“Reggio Emilia, via Magenta sul Lungo Crostolo. A 86 anni dorme su una panchina e noi accogliamo i clandestini”
Grazie a un nostro lettore possiamo correggere un’analisi pubblicata ieri, 18 settembre, su un’immagine pubblicata su Facebook.
86 anni via Magenta sul Lungo Crostolo… Reggio Emilia dorme su una panchina… accoglienza a clandestini… italiani a calci in c…

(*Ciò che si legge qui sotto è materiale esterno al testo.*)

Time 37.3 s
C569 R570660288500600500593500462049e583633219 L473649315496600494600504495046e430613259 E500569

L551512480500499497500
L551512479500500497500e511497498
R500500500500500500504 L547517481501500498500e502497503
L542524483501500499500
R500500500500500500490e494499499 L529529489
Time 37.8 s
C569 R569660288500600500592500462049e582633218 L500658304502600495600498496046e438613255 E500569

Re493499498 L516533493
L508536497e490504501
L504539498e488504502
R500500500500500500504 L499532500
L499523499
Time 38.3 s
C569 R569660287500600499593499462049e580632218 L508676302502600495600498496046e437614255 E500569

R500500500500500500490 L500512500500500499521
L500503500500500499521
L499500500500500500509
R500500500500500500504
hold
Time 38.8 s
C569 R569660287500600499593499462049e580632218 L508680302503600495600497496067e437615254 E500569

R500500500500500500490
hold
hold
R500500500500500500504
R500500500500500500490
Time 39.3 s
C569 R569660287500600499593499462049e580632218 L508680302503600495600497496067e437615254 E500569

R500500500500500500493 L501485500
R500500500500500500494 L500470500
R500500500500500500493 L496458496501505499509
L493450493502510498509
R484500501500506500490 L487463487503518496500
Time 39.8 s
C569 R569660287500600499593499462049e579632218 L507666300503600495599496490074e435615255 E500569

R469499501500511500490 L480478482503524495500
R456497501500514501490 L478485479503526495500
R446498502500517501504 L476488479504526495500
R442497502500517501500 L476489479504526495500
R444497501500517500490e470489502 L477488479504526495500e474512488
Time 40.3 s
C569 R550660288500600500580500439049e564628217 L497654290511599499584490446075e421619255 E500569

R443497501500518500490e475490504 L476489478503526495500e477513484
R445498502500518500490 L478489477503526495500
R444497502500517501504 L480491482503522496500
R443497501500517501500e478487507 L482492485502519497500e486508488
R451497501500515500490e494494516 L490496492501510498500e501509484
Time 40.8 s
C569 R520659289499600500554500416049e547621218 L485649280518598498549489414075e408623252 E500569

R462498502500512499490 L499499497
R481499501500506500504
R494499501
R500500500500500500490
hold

Parlavamo di indigenti web a caccia di click, e non possiamo che confermare l’appellativo dal momento che si sfrutta la tragedia di un uomo per arringare le folle contro i flussi migratori. Avevamo usato il tag “nessuna fonte” perché non veniva offerto alcun riscontro sull’uomo fotografato e messo sul piatto come Asso per giocare la carta dell’indignazione sulla sua pelle.

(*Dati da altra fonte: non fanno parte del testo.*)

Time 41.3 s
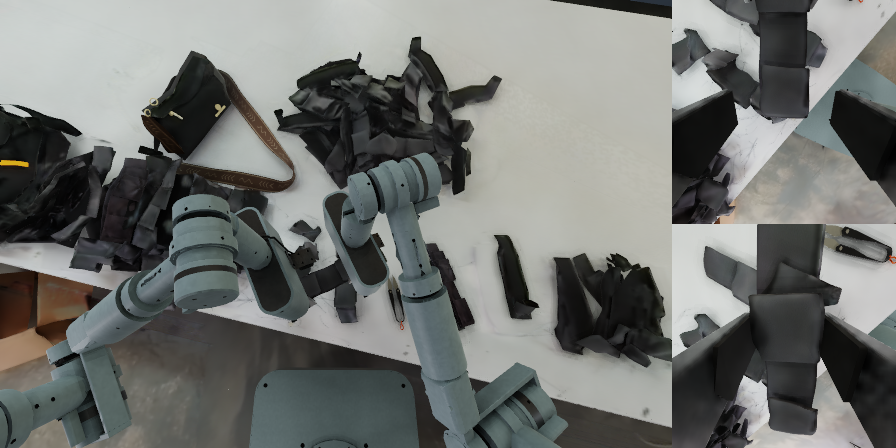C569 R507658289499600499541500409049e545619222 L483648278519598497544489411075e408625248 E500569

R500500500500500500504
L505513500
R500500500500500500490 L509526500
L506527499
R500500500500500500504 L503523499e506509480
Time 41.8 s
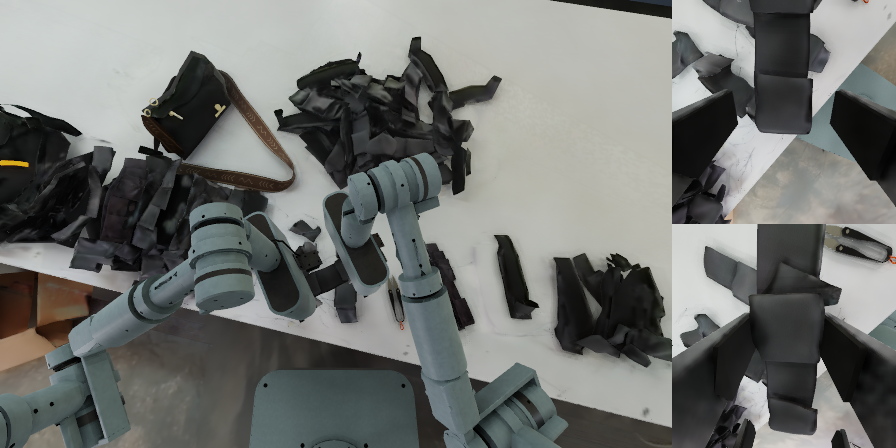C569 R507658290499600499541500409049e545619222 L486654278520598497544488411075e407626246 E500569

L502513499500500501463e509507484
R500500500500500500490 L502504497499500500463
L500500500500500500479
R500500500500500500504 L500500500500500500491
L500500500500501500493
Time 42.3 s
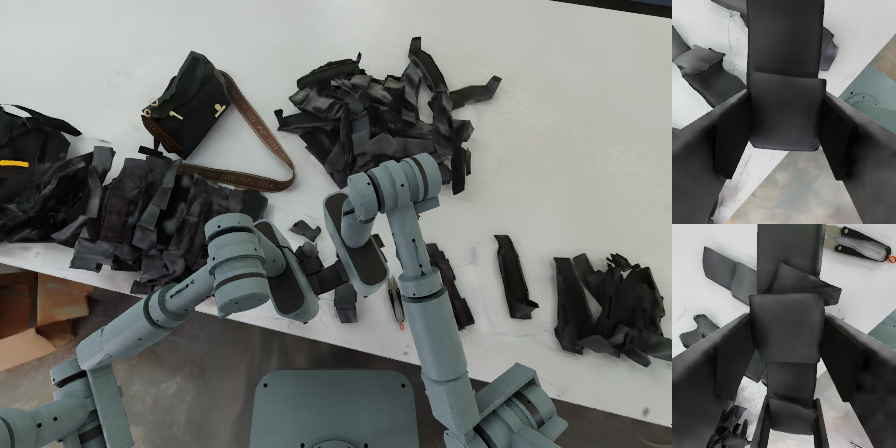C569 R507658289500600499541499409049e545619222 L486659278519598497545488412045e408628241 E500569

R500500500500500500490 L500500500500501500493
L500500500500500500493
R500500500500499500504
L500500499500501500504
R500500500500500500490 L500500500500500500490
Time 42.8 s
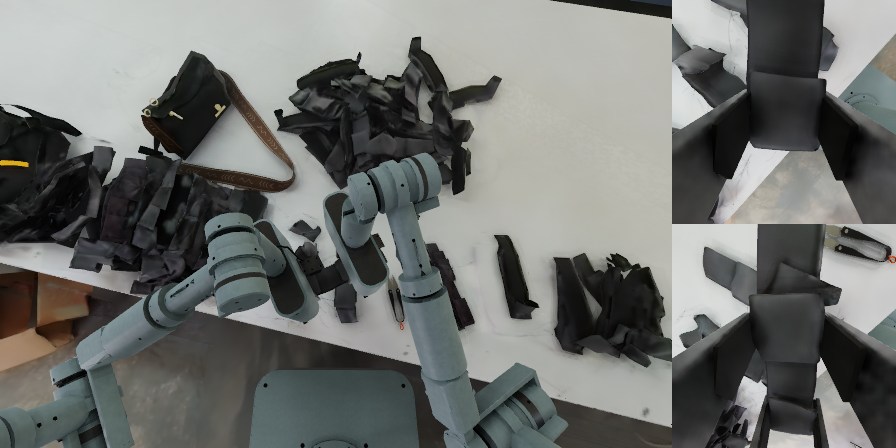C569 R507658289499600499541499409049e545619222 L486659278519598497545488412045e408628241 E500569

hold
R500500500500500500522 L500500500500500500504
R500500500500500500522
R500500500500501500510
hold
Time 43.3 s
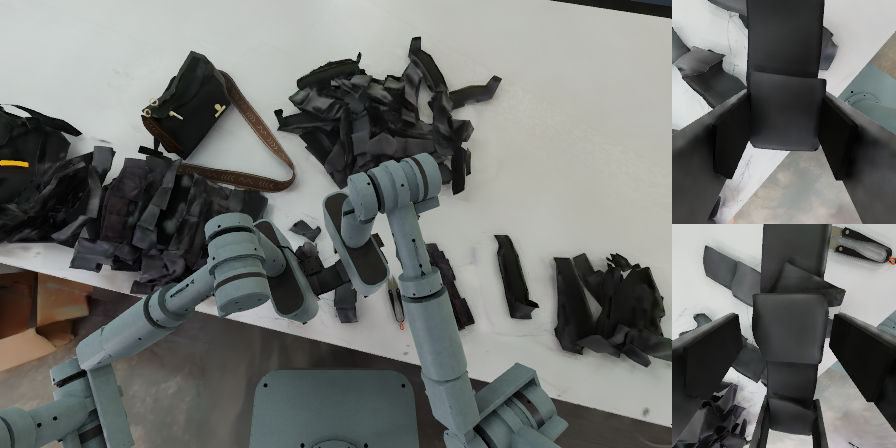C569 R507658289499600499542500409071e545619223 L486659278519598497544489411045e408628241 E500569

Tuttavia i nostri lettori (che ringraziamo) ci fanno notare che la storia dell’uomo è vera ed è riportata sulla stampa locale. Reggio Online, infatti, ci racconta la storia di un signore 80enne che dal 30 maggio ha subito lo sfratto dall’abitazione nella quale abitava da diversi anni.
Da quel giorno l’uomo vive su una panchina di via Venturi, una laterale di viale Magenta, che è poco distante dall’abitazione che ha dovuto lasciare. L’articolo presenta il caso:
[Vive su una panchina] al 30 maggio scorso, dopo essere stato sfrattato dall’abitazione nella quale ha vissuto per decenni. È seguito da tempo dai servizi sociali, ma rifiuta ogni aiuto. Con l’ausilio dei famigliari, ora si cerca una mediazione.
L’uomo, V., è nato a Marsala (TP) e vive a Reggio Emilia da 40 anni, dove ha lavorato come manovale e muratore. Dopo lo sfratto i servizi sociali gli hanno offerto un posto in una residenza protetta, ma l’uomo non vuole allontanarsi da quella zona così vicina alla casa che ha lasciato. I famigliari e i servizi stanno intensificando gli sforzi una mediazione con l’anziano per trovare la soluzione più vicina alle sue esigenze.
È dunque vero che un uomo, a Reggio Emilia, viva in una panchina dopo aver ricevuto lo sfratto dalla sua casa. L’anziano, finora, ha rifiutato le soluzioni offerte dai servizi sociali, che comunque si stanno impegnando insieme ai famigliari per trovare una sistemazione. I clandestini, dunque, non c’entrano: l’uomo sta rifiutando un aiuto, ma i servizi non vogliono demordere.